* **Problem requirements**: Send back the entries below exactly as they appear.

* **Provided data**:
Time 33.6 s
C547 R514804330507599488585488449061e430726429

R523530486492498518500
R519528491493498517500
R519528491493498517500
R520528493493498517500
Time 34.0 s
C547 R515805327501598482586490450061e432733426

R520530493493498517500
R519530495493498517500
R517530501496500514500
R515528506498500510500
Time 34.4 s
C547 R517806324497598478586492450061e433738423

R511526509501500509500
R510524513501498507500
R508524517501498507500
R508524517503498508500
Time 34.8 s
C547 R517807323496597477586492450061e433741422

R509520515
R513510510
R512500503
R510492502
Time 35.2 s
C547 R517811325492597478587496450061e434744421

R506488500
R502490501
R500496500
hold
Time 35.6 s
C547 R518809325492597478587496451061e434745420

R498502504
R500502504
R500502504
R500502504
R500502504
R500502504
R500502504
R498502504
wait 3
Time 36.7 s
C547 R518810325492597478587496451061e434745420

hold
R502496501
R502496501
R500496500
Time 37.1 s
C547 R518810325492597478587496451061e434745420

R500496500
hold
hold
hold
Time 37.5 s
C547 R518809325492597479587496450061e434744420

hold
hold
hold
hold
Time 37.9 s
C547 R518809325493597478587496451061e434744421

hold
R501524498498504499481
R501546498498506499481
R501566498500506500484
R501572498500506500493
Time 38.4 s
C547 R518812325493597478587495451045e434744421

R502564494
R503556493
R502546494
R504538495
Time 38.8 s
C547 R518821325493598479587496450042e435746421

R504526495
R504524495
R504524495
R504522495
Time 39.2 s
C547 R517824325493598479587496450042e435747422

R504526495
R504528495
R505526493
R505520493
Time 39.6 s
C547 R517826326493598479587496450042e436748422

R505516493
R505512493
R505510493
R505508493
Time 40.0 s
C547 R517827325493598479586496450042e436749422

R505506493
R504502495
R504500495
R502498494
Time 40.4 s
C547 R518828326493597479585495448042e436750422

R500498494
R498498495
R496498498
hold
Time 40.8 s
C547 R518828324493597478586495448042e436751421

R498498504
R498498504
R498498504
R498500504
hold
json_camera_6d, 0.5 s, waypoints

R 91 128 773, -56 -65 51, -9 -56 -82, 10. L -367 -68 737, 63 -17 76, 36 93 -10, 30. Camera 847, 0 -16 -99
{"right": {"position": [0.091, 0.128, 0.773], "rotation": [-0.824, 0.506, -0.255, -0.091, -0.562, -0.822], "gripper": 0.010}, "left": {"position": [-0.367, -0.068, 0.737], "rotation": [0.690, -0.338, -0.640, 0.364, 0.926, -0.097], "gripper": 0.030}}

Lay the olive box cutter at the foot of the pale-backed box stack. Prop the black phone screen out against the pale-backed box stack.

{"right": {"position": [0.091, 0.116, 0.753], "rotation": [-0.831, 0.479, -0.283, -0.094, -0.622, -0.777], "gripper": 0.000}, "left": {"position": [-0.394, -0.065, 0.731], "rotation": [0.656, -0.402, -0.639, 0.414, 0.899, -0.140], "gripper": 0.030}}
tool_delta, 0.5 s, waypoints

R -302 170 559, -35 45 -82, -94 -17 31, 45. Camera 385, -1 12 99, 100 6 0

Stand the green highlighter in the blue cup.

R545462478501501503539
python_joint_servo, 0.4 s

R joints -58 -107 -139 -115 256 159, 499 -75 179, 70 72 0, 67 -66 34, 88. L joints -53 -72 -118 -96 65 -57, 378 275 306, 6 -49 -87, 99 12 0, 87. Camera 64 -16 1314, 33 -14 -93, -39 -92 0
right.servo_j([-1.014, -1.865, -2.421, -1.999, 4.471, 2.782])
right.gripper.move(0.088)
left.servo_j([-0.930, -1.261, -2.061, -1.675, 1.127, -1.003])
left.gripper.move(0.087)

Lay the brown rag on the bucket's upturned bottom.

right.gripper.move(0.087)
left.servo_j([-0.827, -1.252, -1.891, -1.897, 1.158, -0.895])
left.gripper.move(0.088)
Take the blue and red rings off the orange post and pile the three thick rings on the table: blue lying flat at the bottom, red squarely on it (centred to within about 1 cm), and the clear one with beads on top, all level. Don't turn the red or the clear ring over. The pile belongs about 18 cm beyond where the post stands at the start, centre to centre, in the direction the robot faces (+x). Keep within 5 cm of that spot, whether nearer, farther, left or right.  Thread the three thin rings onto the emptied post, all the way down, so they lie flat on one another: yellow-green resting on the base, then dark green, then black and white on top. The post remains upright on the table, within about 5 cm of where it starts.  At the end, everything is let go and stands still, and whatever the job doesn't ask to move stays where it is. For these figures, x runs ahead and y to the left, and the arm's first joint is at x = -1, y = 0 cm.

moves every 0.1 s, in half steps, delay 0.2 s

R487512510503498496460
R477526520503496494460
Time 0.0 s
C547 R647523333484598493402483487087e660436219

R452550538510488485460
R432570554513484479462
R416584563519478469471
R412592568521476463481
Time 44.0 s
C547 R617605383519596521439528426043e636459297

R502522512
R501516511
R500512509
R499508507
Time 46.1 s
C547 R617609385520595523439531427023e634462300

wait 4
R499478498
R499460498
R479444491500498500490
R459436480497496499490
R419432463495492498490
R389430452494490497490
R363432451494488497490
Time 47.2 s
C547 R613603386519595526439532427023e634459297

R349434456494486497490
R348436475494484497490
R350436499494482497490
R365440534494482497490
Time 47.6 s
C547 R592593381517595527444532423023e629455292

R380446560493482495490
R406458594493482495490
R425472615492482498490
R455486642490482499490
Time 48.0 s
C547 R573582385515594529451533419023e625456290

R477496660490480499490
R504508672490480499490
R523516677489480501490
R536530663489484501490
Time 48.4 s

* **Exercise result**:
Time 33.6 s
C547 R514804330507599488585488449061e430726429

R523530486492498518500
R519528491493498517500
R519528491493498517500
R520528493493498517500
Time 34.0 s
C547 R515805327501598482586490450061e432733426

R520530493493498517500
R519530495493498517500
R517530501496500514500
R515528506498500510500
Time 34.4 s
C547 R517806324497598478586492450061e433738423

R511526509501500509500
R510524513501498507500
R508524517501498507500
R508524517503498508500
Time 34.8 s
C547 R517807323496597477586492450061e433741422

R509520515
R513510510
R512500503
R510492502
Time 35.2 s
C547 R517811325492597478587496450061e434744421

R506488500
R502490501
R500496500
hold
Time 35.6 s
C547 R518809325492597478587496451061e434745420

R498502504
R500502504
R500502504
R500502504
R500502504
R500502504
R500502504
R498502504
wait 3
Time 36.7 s
C547 R518810325492597478587496451061e434745420

hold
R502496501
R502496501
R500496500
Time 37.1 s
C547 R518810325492597478587496451061e434745420

R500496500
hold
hold
hold
Time 37.5 s
C547 R518809325492597479587496450061e434744420

hold
hold
hold
hold
Time 37.9 s
C547 R518809325493597478587496451061e434744421

hold
R501524498498504499481
R501546498498506499481
R501566498500506500484
R501572498500506500493
Time 38.4 s
C547 R518812325493597478587495451045e434744421

R502564494
R503556493
R502546494
R504538495
Time 38.8 s
C547 R518821325493598479587496450042e435746421

R504526495
R504524495
R504524495
R504522495
Time 39.2 s
C547 R517824325493598479587496450042e435747422

R504526495
R504528495
R505526493
R505520493
Time 39.6 s
C547 R517826326493598479587496450042e436748422

R505516493
R505512493
R505510493
R505508493
Time 40.0 s
C547 R517827325493598479586496450042e436749422

R505506493
R504502495
R504500495
R502498494
Time 40.4 s
C547 R518828326493597479585495448042e436750422

R500498494
R498498495
R496498498
hold
Time 40.8 s
C547 R518828324493597478586495448042e436751421

R498498504
R498498504
R498498504
R498500504
hold
json_camera_6d, 0.5 s, waypoints

R 91 128 773, -56 -65 51, -9 -56 -82, 10. L -367 -68 737, 63 -17 76, 36 93 -10, 30. Camera 847, 0 -16 -99
{"right": {"position": [0.091, 0.128, 0.773], "rotation": [-0.824, 0.506, -0.255, -0.091, -0.562, -0.822], "gripper": 0.010}, "left": {"position": [-0.367, -0.068, 0.737], "rotation": [0.690, -0.338, -0.640, 0.364, 0.926, -0.097], "gripper": 0.030}}

Lay the olive box cutter at the foot of the pale-backed box stack. Prop the black phone screen out against the pale-backed box stack.

{"right": {"position": [0.091, 0.116, 0.753], "rotation": [-0.831, 0.479, -0.283, -0.094, -0.622, -0.777], "gripper": 0.000}, "left": {"position": [-0.394, -0.065, 0.731], "rotation": [0.656, -0.402, -0.639, 0.414, 0.899, -0.140], "gripper": 0.030}}
tool_delta, 0.5 s, waypoints

R -302 170 559, -35 45 -82, -94 -17 31, 45. Camera 385, -1 12 99, 100 6 0

Stand the green highlighter in the blue cup.

R545462478501501503539
python_joint_servo, 0.4 s

R joints -58 -107 -139 -115 256 159, 499 -75 179, 70 72 0, 67 -66 34, 88. L joints -53 -72 -118 -96 65 -57, 378 275 306, 6 -49 -87, 99 12 0, 87. Camera 64 -16 1314, 33 -14 -93, -39 -92 0
right.servo_j([-1.014, -1.865, -2.421, -1.999, 4.471, 2.782])
right.gripper.move(0.088)
left.servo_j([-0.930, -1.261, -2.061, -1.675, 1.127, -1.003])
left.gripper.move(0.087)

Lay the brown rag on the bucket's upturned bottom.

right.gripper.move(0.087)
left.servo_j([-0.827, -1.252, -1.891, -1.897, 1.158, -0.895])
left.gripper.move(0.088)
Take the blue and red rings off the orange post and pile the three thick rings on the table: blue lying flat at the bottom, red squarely on it (centred to within about 1 cm), and the clear one with beads on top, all level. Don't turn the red or the clear ring over. The pile belongs about 18 cm beyond where the post stands at the start, centre to centre, in the direction the robot faces (+x). Keep within 5 cm of that spot, whether nearer, farther, left or right.  Thread the three thin rings onto the emptied post, all the way down, so they lie flat on one another: yellow-green resting on the base, then dark green, then black and white on top. The post remains upright on the table, within about 5 cm of where it starts.  At the end, everything is let go and stands still, and whatever the job doesn't ask to move stays where it is. For these figures, x runs ahead and y to the left, and the arm's first joint is at x = -1, y = 0 cm.

moves every 0.1 s, in half steps, delay 0.2 s

R487512510503498496460
R477526520503496494460
Time 0.0 s
C547 R647523333484598493402483487087e660436219

R452550538510488485460
R432570554513484479462
R416584563519478469471
R412592568521476463481
Time 44.0 s
C547 R617605383519596521439528426043e636459297

R502522512
R501516511
R500512509
R499508507
Time 46.1 s
C547 R617609385520595523439531427023e634462300

wait 4
R499478498
R499460498
R479444491500498500490
R459436480497496499490
R419432463495492498490
R389430452494490497490
R363432451494488497490
Time 47.2 s
C547 R613603386519595526439532427023e634459297

R349434456494486497490
R348436475494484497490
R350436499494482497490
R365440534494482497490
Time 47.6 s
C547 R592593381517595527444532423023e629455292

R380446560493482495490
R406458594493482495490
R425472615492482498490
R455486642490482499490
Time 48.0 s
C547 R573582385515594529451533419023e625456290

R477496660490480499490
R504508672490480499490
R523516677489480501490
R536530663489484501490
Time 48.4 s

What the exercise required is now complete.